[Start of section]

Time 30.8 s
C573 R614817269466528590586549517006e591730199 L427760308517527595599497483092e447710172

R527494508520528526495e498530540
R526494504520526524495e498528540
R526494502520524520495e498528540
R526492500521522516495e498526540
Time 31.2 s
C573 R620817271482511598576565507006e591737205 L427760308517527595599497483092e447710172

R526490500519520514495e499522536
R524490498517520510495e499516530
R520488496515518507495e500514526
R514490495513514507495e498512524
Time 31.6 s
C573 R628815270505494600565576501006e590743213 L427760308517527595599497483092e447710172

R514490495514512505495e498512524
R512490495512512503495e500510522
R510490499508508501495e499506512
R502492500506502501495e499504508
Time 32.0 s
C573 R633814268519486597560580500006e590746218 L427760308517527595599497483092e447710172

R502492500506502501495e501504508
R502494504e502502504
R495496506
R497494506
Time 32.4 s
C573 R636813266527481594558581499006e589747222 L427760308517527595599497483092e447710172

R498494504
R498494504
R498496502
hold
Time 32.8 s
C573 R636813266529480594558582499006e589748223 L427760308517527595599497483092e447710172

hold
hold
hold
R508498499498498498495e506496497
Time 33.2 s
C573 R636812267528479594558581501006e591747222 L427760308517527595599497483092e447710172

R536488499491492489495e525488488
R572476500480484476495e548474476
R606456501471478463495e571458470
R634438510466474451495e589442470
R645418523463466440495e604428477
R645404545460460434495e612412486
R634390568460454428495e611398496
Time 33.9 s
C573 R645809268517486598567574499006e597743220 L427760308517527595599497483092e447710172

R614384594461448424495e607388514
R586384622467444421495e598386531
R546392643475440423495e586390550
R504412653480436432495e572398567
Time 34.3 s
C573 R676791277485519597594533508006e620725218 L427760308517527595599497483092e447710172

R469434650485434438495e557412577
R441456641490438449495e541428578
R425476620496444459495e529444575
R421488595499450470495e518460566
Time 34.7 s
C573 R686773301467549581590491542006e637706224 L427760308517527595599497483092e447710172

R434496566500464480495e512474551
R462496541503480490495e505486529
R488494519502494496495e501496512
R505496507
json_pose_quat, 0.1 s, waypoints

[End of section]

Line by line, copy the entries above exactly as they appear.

Time 30.8 s
C573 R614817269466528590586549517006e591730199 L427760308517527595599497483092e447710172

R527494508520528526495e498530540
R526494504520526524495e498528540
R526494502520524520495e498528540
R526492500521522516495e498526540
Time 31.2 s
C573 R620817271482511598576565507006e591737205 L427760308517527595599497483092e447710172

R526490500519520514495e499522536
R524490498517520510495e499516530
R520488496515518507495e500514526
R514490495513514507495e498512524
Time 31.6 s
C573 R628815270505494600565576501006e590743213 L427760308517527595599497483092e447710172

R514490495514512505495e498512524
R512490495512512503495e500510522
R510490499508508501495e499506512
R502492500506502501495e499504508
Time 32.0 s
C573 R633814268519486597560580500006e590746218 L427760308517527595599497483092e447710172

R502492500506502501495e501504508
R502494504e502502504
R495496506
R497494506
Time 32.4 s
C573 R636813266527481594558581499006e589747222 L427760308517527595599497483092e447710172

R498494504
R498494504
R498496502
hold
Time 32.8 s
C573 R636813266529480594558582499006e589748223 L427760308517527595599497483092e447710172

hold
hold
hold
R508498499498498498495e506496497
Time 33.2 s
C573 R636812267528479594558581501006e591747222 L427760308517527595599497483092e447710172

R536488499491492489495e525488488
R572476500480484476495e548474476
R606456501471478463495e571458470
R634438510466474451495e589442470
R645418523463466440495e604428477
R645404545460460434495e612412486
R634390568460454428495e611398496
Time 33.9 s
C573 R645809268517486598567574499006e597743220 L427760308517527595599497483092e447710172

R614384594461448424495e607388514
R586384622467444421495e598386531
R546392643475440423495e586390550
R504412653480436432495e572398567
Time 34.3 s
C573 R676791277485519597594533508006e620725218 L427760308517527595599497483092e447710172

R469434650485434438495e557412577
R441456641490438449495e541428578
R425476620496444459495e529444575
R421488595499450470495e518460566
Time 34.7 s
C573 R686773301467549581590491542006e637706224 L427760308517527595599497483092e447710172

R434496566500464480495e512474551
R462496541503480490495e505486529
R488494519502494496495e501496512
R505496507
json_pose_quat, 0.1 s, waypoints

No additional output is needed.